Cependant Anaïs, vive, tendre, expansive, était continuellement en proie à un ennui dont elle ne pouvait se rendre compte. Elle avait reçu de la nature une rare puissance d’aimer, dont elle ne pouvait faire usage. L’intervalle immense qui la séparait de Mr. D…, apportait un obstacle à ce que sa correspondance avec lui eût de la suite est de l’intérét. Comment s’entretenir de tous ces riens qui occupent, charment ou tourmentent la vie, dans une lettre dont la réponse ne doit arriver qu’au bout de plusieurs mois ? Il est mille choses d’ailleurs qui se disent dans l’abandon de l’amitié, et qu’on serait presque honteux d’écrire. Quand on parle, on n’est jugé que par le cœur ; quand on écrit, on est aussi jugé par la raison. Cette idée arrête l’épanchement de l’ame : l’absence indéterminée d’un ami nous laisse donc presqu’aussi isolés que sa mort.

Un matin que madame de Simiane était plus fatiguée que jamais de l’oisiveté de son cœur, et qu’elle avait en vain cherché une distraction dans la musique et dans la lecture, elle fut à son jardin, en fit nonchalamment le tour, vint s’asseoir sur un banc de gason, et traça ces vers sur un des feuillets de son souvenir :


Pourquoi, depuis un temps, abattue et rêveuse,
Suis-je triste au sein des plaisirs ?
Quand tout sourit à mes désirs,
Pourquoi ne suis-je pas heureuse ?

Pourquoi ne vois-je plus venir à mon réveil
La foule des rians mensonges ?
Pourquoi, dans les bras du sommeil,
Ne trouvai-je plus de doux songes ?

Pourquoi, beaux-arts, pourquoi vos charmes souverains
N’excitent-ils plus mon délire ?
Pourquoi mon infidelle lyre
S’échappe-t-elle de mes mains ?


Quel est ce poison lent qui coule dans mes veines,
Et m’abreuve de ses langueurs ?
Quand mon ame n’a point de peines,
Pourquoi mes yeux ont-ils des pleurs ?




Elle avait à peine achevé d’en écrire le dernier mot, qu’un de ses gens vint lui annoncer la visite d’une duchesse douairière, pour laquelle elle avait beaucoup de vénération. Elle se leva précipitamment pour aller la recevoir, et laissa glisser son souvenir à terre, en croyant le serrer dans sa poche.
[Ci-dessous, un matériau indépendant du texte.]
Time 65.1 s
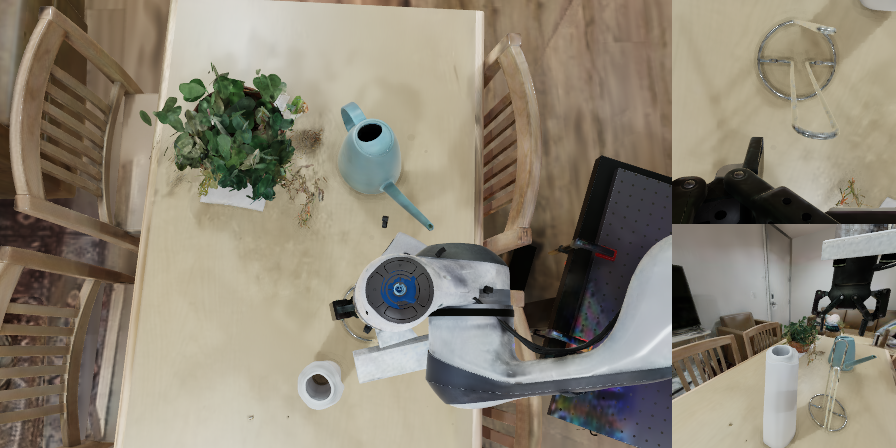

Tandis qu’elle causait avec la duchesse, M. de Simiane vint se promener dans le jardin avec quelques amis : un d’eux vit de loin le souvenir, le ramassa sans qu’on s’en apperçût, et cédant au désir condamnable de connaître ce qu’il contenait, s’enfonça dans une allée, lut les vers de la marquise, en prit à la hâte une copie, et replaça adroitement le souvenir au même endroit où il l’avait trouvé.

Un curieux est rarement discret, celui-ci ne le fut pas : la petite pièce dérobée à la marquise courut bientôt dans toute la société : on la commenta de cent manières différentes ; enfin, on conclut que son auteur pourrait bien être en secret agité d’un autre désir que de celui de la gloire, et les hommes qui étaient admis à lui faire leur cour, se promirent de mettre à profit cette découverte.

Anaïs, qui jugeait des autres par elle-même, et chez qui le plus simple goût avait l’apparence d’une passion, ne vit dans les soins empressés qu’on lui rendait, que la preuve d’une amitié très-tendre. Abusée par la pureté de son cœur, et par sa profonde sensibilité, elle accorda tour à tour, à quelques-uns de ceux qui lui montrèrent le plus de dévouement, un sentiment de préférence, sans soupçonner qu’ils pussent former des vœux dont elle eût à rougir ; mais une femme jeune, jolie, spirituelle et négligée par son époux, se flatte à tort de trouver des amis, elle ne trouve que des amans. La marquise en ayant acquis la triste conviction, se décida, quoiqu’à regret, à ne plus chérir que les arts, à ne plus vivre que dans le passé et dans l’avenir.